A massive flood hit Fort Collins on July 27th, 1997 and Colorado State University was extensively damaged. The destruction of the radio station’s studios, equipment and offices, along with all of the Student Media (Campus TV, The Rocky Mountain Collegian newspaper, and the Silver Spruce Yearbook at the time) forced the station to relocate to the annex at the old Fort Collins High School.

On August 20, 1997, Three weeks after the flood, KCSU resumes broadcasting using donated and salvaged equipment. KCSU began broadcasting from an old garage, affectionately called the “bus barn”, and staff dealt with, security issues, DJ and listener dissent, and a hurt public image caused by lower broadcast quality as a result of the flood-damaged equipment.
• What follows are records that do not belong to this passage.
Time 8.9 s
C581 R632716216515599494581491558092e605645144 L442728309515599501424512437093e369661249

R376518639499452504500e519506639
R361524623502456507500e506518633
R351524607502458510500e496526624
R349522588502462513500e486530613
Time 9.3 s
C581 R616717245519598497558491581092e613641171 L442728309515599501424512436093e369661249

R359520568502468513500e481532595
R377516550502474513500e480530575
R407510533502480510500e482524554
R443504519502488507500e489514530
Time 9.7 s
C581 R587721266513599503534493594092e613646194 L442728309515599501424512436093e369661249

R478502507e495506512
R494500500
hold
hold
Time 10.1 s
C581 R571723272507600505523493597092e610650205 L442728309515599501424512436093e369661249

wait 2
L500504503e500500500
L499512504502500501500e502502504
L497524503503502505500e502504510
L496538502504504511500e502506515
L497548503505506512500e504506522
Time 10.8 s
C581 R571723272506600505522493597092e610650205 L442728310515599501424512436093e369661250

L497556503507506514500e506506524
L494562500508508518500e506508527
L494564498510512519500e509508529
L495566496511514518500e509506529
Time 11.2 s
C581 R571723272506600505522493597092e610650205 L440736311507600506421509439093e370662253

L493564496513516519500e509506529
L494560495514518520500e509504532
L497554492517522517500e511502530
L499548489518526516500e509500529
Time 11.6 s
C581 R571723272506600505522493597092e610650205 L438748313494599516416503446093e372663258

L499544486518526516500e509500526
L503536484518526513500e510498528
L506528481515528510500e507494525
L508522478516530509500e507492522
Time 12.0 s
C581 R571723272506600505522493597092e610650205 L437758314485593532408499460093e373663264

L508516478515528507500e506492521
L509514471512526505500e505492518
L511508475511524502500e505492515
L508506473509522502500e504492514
Despite these setbacks, KCSU won several radio awards and the title of the Fort Collins Coloradoan’s Best of Fort Collins. On January 5, 1999, KCSU moved back to campus and became operational at its current location.
KCSU resumed broadcast operations in a new, state-of-the-art radio studio, one of the best equipped in Colorado. Broadcast quality dramatically improved thanks to new digital signal processors, better production equipment, and a new broadcast board. New production facilities and a performance studio were added to KCSU, as well as new office space.
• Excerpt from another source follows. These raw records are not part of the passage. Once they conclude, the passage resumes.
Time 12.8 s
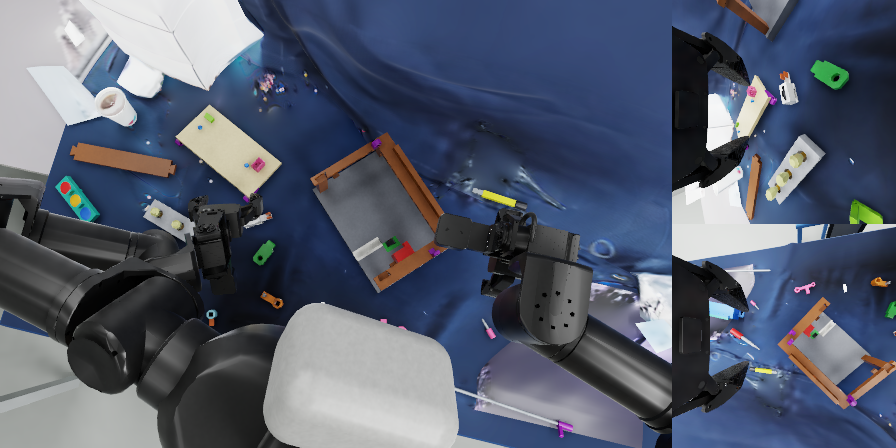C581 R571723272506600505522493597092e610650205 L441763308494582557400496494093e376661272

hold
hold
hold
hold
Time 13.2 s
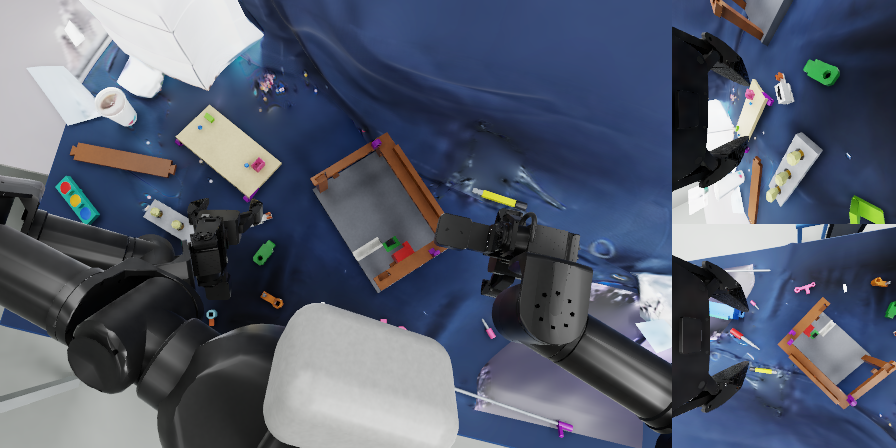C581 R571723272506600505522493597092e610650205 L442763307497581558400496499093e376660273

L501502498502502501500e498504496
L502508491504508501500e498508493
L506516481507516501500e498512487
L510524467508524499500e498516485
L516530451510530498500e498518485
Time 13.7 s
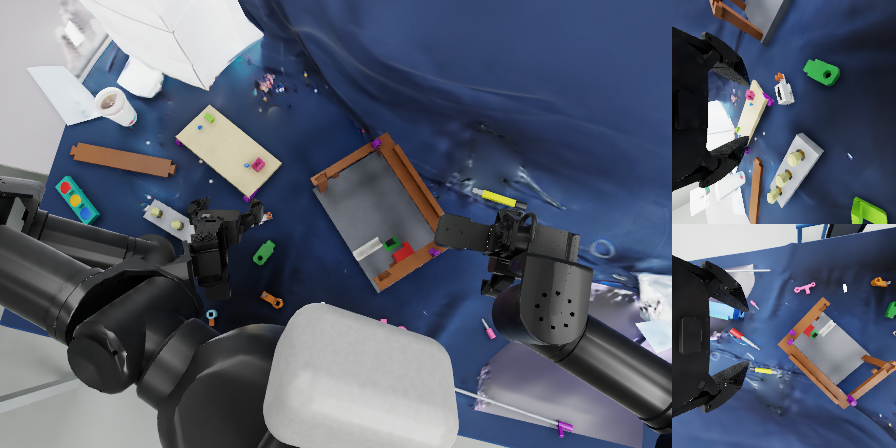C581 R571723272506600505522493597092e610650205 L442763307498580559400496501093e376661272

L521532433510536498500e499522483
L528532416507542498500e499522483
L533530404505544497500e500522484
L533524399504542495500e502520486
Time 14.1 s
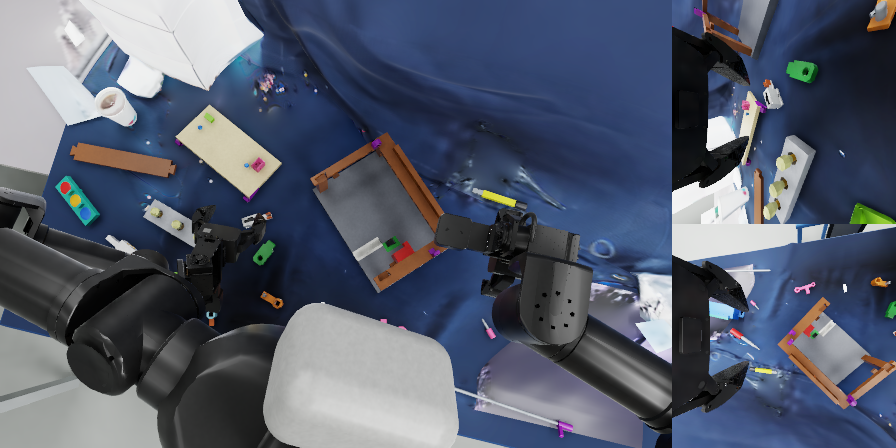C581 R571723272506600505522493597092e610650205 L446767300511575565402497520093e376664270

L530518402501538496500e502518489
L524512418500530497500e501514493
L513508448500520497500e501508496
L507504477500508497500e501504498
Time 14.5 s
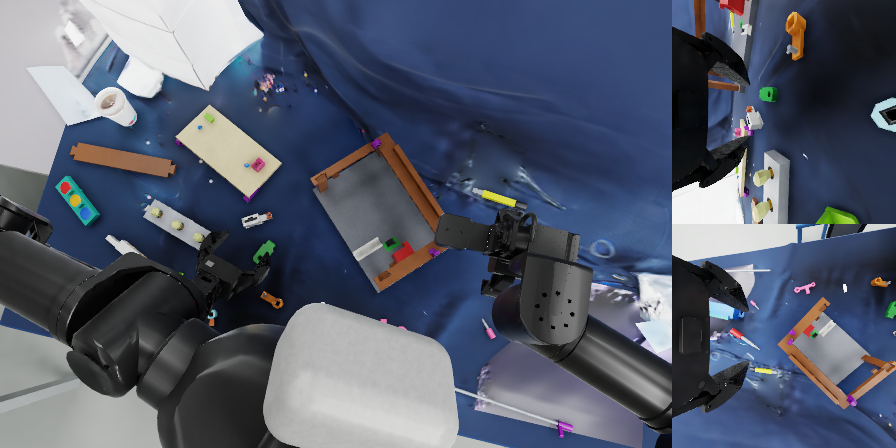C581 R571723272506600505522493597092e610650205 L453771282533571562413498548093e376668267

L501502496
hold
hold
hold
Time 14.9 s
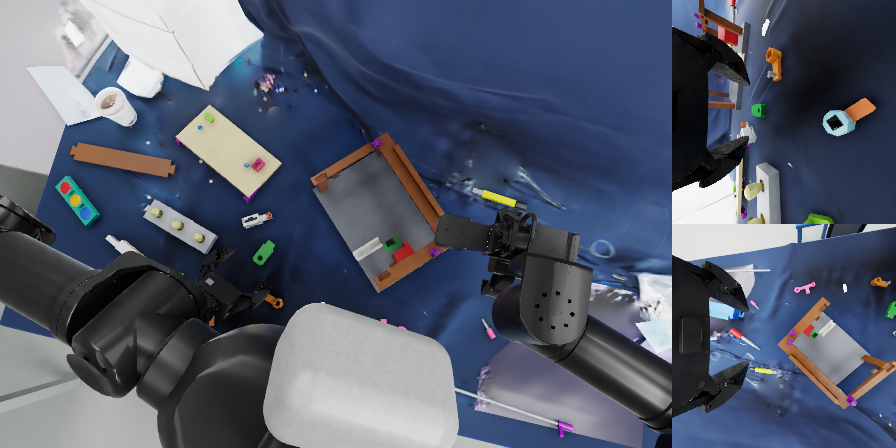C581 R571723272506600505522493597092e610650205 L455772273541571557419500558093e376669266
On August 1, 2008, KCSU and the rest of Student Media (Collegian, CTV, College Avenue) became a 501c3, not-for-profit organization independent from the University called The Rocky Mountain Student Media Corp. In May 2013, KCSU and the rest of Student Media began their move to their temporary home while the Colorado State University Student Center undergoes renovations. KCSU began broadcasting from its new location, 706 S College Ave. Suite 207 later in the month. KCSU moved back to the Student Center in September of 2014.